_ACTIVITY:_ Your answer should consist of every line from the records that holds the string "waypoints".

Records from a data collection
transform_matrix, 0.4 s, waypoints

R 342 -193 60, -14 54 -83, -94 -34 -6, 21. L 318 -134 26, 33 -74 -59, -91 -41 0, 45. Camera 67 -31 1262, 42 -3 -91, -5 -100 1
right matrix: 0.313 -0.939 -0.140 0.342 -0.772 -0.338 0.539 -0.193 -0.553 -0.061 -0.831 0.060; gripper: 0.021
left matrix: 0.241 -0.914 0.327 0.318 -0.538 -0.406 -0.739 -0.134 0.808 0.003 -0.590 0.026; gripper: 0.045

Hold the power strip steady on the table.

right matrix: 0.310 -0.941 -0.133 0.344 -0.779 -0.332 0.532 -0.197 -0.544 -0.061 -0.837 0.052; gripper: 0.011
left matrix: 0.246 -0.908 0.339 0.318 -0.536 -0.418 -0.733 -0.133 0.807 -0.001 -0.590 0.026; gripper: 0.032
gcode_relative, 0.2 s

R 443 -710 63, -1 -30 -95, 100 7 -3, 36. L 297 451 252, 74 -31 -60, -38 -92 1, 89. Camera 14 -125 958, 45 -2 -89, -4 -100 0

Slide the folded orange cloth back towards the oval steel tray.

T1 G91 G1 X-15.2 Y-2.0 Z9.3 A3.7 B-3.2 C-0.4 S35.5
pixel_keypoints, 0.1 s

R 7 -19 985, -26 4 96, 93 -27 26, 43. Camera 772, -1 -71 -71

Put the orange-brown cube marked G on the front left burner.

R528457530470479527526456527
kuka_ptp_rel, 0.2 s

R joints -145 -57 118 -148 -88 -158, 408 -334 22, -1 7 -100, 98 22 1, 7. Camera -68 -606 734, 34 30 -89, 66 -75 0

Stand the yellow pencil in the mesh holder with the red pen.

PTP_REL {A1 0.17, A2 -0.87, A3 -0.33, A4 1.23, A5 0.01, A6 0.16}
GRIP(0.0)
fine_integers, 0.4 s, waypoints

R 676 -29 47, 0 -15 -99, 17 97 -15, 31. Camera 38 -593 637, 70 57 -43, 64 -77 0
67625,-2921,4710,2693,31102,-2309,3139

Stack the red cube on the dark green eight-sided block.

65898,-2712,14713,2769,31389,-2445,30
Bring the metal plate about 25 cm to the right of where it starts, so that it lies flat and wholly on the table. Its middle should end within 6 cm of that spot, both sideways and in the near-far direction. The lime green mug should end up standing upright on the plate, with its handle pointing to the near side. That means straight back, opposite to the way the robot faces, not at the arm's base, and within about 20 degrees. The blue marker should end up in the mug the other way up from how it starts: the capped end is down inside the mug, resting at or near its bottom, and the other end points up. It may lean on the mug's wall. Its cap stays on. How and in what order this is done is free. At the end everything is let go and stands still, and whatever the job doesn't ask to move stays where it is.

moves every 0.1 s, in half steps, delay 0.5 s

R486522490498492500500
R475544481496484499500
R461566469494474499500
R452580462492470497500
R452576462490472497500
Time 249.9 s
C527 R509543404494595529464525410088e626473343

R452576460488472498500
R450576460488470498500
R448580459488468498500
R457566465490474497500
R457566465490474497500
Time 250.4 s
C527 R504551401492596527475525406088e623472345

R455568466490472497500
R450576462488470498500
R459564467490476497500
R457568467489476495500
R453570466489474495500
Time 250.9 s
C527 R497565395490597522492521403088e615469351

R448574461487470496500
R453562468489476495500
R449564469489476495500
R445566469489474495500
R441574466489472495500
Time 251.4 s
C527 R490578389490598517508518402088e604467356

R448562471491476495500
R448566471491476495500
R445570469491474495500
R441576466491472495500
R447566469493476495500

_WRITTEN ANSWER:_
transform_matrix, 0.4 s, waypoints
fine_integers, 0.4 s, waypoints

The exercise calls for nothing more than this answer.